Qatar to launch Al Jazeera counterweight

Justin Vela
May 4, 2014 Updated: May 5, 2014 13:11:00

ABU DHABI //
Qatar is launching a new television station as a political counterweight to Al Jazeera amid concern the network has become too supportive of the Muslim Brotherhood.

The new station is to be an Arabic-language news channel based in London and broadcasting across the Arab world. It is one of several new media ventures launched under the Emir of Qatar, Sheikh Tamim bin Hamad Al Thani, who succeeded his father in June and is seeking to put his own stamp on the country’s vast soft power machine.

The driving force behind the new station is Azmi Bishara, the Palestinian director of the Doha-based Arab Centre for Research and Policy Studies, and a close confidant of the emir.

Mr Bishara is known to be “fairly anti-Brotherhood” and willing to criticise the group publicly, said Michael Stephens, deputy director of the Royal United Services Institute for Defence and Security Studies Qatar.

“Bishara recommended that it be started. His own beliefs are that Qatar has been too close to the Ikhwan for too long.”

Mr Stephens said the channel, named AlAraby Television Network, was supposed to launch in January but kept getting pushed back.

It is currently recruiting staff, placing job adverts for a satellite coordinator and a planning producer and headhunting from existing Arabic news stations such as BBC Arabic.

Media outlets serve as Qatar’s main soft power tool on the international stage, especially the Doha-based television network Al Jazeera.

Since its launch in 1996 Al Jazeera has grown exponentially but its criticism of other Arabian Gulf countries and willingness to give voice to members of the Muslim Brotherhood, in line with Doha’s support for Islamists after the Arab Spring uprisings, has angered Qatar’s neighbours.

In one of the worst diplomatic spats in the GCC’s history, the UAE, Saudi Arabia and Bahrain withdrew their ambassadors from Qatar in March. The protest came after Youssef Al Qaradawi, a spiritual guide of the Muslim Brotherhood, who has a show on Al Jazeera, continued their policies.

Saudi Arabia considers the Muslim Brotherhood to be a terrorist organisation, a position backed by the UAE.

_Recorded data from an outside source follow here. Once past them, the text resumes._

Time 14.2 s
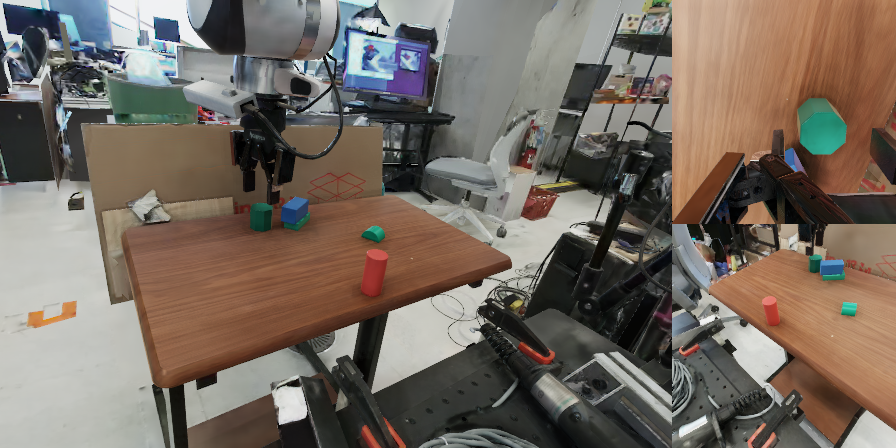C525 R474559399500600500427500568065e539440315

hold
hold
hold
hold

The new station will serve as a way for Qatar to not only boost its already sizeable media industry, but also allow Sheikh Tamim to step out of the shadow of his father, Sheikh Hamad bin Khalifa Al Thani, and rebalance the country’s policies after drawing the ire of its neighbours.

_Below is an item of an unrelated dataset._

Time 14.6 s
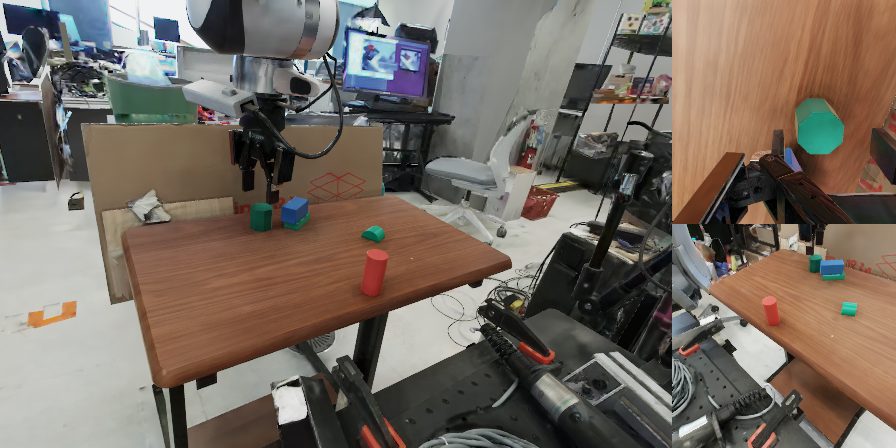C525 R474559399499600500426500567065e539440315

“My view is that it’s the emir trying to be his own man,” said Andrew Hammond, a Middle East analyst at the European Council on Foreign Relations. “He hasn’t really emerged from the shadow of his father.”

While Qatar would risk losing face and regional influence by closing Al Jazeera, the establishment of the new outlets appears part of a strategy to gain a new audience.

Instead of competing directly with Al Jazeera, the new station would be more likely to compete for viewers with Saudi Arabia’s Al Arabiya television.

Yet with so many Arabic-language news outlets in existence, Qatar’s new ventures are unlikely to offer Sheikh Tamim the same kind of power that Al Jazeera offered his father Sheikh Hamad.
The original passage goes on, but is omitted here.